Les llamamos ‘sopas frías’ aunque no tengan nada que ver con la definición que el diccionario nos da de la palabra ‘sopa’, que lleva implícita la presencia del pan; pero, se llamen o no sopas, y lleven o no pan, que alguna puede llevarlo, las conocemos con ese nombre, ‘sopas frías’, y las consumimos preferentemente en verano… aunque pueden hacerse y tomarse todo el año.
La más popular en España es, claro, el gazpacho.

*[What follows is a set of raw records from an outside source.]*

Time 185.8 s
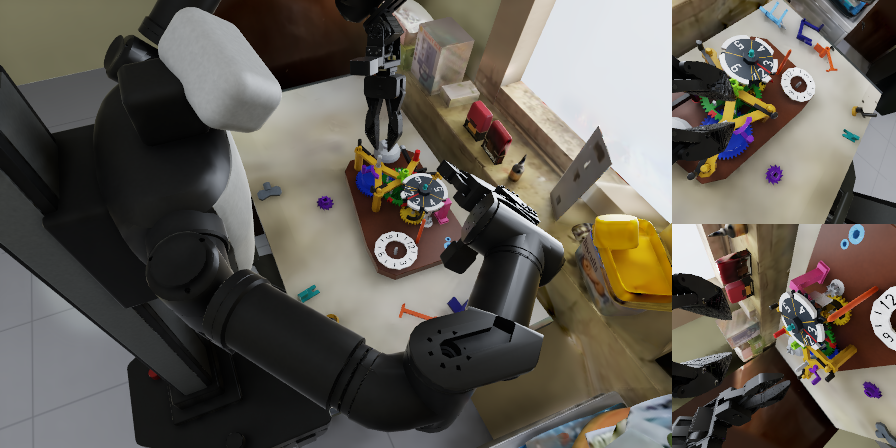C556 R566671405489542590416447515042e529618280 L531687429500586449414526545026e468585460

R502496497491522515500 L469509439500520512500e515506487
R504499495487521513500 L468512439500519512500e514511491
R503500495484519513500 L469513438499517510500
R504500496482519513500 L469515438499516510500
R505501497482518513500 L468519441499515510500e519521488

El gazpacho ‘rojo’, que también los hay blancos -caso del ajoblanco malagueño- y verdes -el onubense de cilantro o culantro-. Un gazpacho que no tiene nada que ver con el que criticaba Sancho Panza, ya que la incorporación al mismo del tomate es cosa más reciente de lo que podría pensarse, ya que esa hortaliza llegó a España en el siglo XVI; pero, en la primera mitad del XIX, todavía el inglés George Borrow, en La Biblia en España, describe un gazpacho y cita como ingredientes pan, ajos, aceite, vinagre, sal y agua: nada de tomate, ni de pepino, ni de pimiento… Siempre he dicho que me gustaría mucho saber qué dijeron los ‘puristas’ del gazpacho cuando a alguien se le ocurrió incorporar el tomate a la emulsión antes citada.

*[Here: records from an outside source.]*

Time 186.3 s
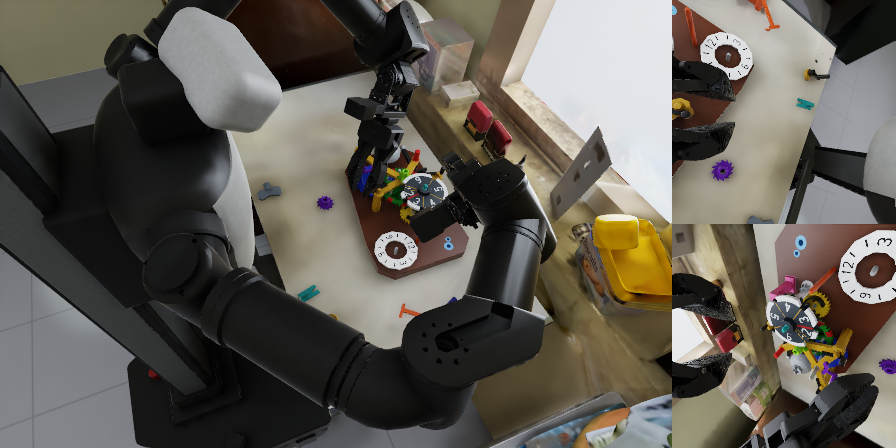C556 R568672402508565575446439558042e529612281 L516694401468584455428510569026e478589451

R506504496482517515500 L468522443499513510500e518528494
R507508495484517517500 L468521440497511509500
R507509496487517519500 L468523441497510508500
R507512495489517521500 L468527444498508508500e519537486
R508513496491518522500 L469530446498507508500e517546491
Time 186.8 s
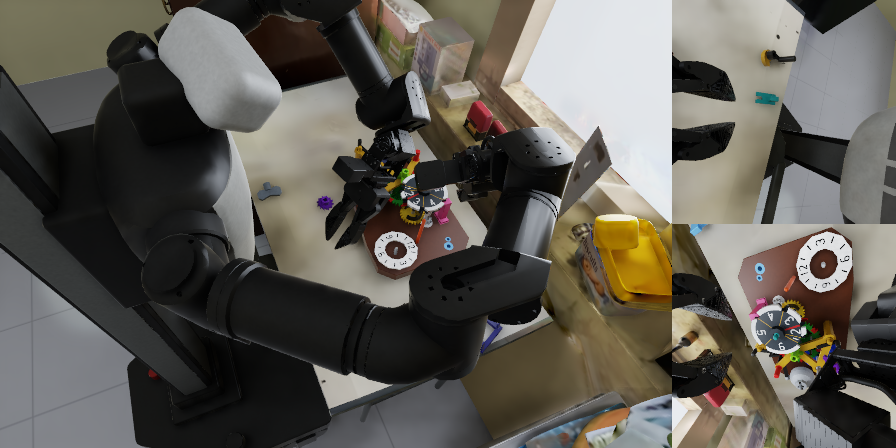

Seguramente pusieron el grito en el cielo, como lo ponen ahora quienes consideran una herejía la supresión del pan remojado de los ingredientes del gazpacho. Les diré que en mi casa no lo usamos. El gazpacho hace años que ha dejado de ser el único alimento que tomaba a mediodía un agricultor que llevaba toda la mañana destripando terrones al sol; hoy es una entrada a la que se le pide, sobre todo, ligereza y capacidad refrescante. El pan no pinta nada ahí… salvo en daditos, mejor secos en el horno, para poner como guarnición, si se pone. Lo que pasa es que últimamente proliferan los gazpachos que podríamos llamar ‘de mar y huerta’, ésos que llevan como elementos sólidos algún tipo de marisco, desde langosta a gambas; eso ya es algo más que un refresco.

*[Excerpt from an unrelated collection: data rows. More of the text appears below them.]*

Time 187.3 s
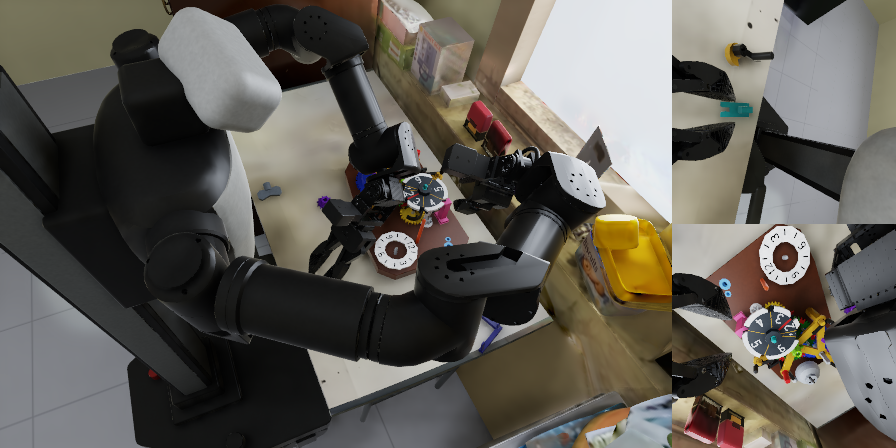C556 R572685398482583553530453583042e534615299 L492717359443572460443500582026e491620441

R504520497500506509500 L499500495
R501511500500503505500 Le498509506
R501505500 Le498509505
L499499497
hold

Mencionamos antes al ajoblanco. Es, ya lo hemos dicho, un gazpacho ‘blanco’. Sus ingredientes principales, en la versión más extendida, son el ajo y las almendras, pero también puede hacerse, muy rico, de piñones, y hasta de habas. Lo clásico es servirlo con uvas moscatel sin pepitas como tropezones, pero también le van muy bien unas bolas de melón, cuanto más dulce mejor… e incluso, y esto va para los ultraortodoxos, unos daditos de melocotón en almíbar.
La otra gran sopa fría de la cocina mundial -hay más, sobre todo en el Mediterráneo oriental, y sobre todo a base de pepino- es, sin duda, la vichyssoise, que no es más que una versión en frío de una tradicionalísima crema de puerros. Al parecer, según cuenta el maestro Néstor Luján, el origen de esta sopa, llamada ‘la gran dama blanca’, hay que buscarlo en los Estados Unidos, concretamente en Nueva York, donde la habría servido Louis Diat, jefe de cocina del Ritz neoyorquino, y cuyo hermano Lucien desempeñaba el mismo puesto en el Plaza Athénée de París. O sea, estadounidense, pero de padre francés. En cualquier caso, es una sopa ilustrísima… cuando se hace como es debido, sin racanear la nata y decorando con briznas de cebollino, nunca de perejil, ni aun en el caso de que ustedes sean incondicionales del ‘perejilero’ mayor del reino, mi admirado Karlos Arguiñano. Obviamente, todo es mejorable, y una vichyssoise puede alcanzar categoría verdaderamente aristocrática si, ya servida en las tazas, boles o lo que se use para tomarla, se añade a cada ración una cucharada, ni pródiga ni tacaña, de buen caviar; el peligro es que luego a uno le sabe peor la versión normal de la vichyssoise.
Con estas tres ya podríamos cubrir todo un verano, alternándolas y teniendo siempre en la nevera una buena jarra con cualquiera de ellas; porque una sopa fría, sobre todo un gazpacho de los actuales, que es más que nada un zumo de hortalizas aliñado, puede apetecer en cualquier momento, sin necesidad de esperar la hora de sentarse a la mesa. Ésa sí que es una bebida ‘de verano’… y un entrante, una vez complicado o decorado más o menos, para cualquier época del año.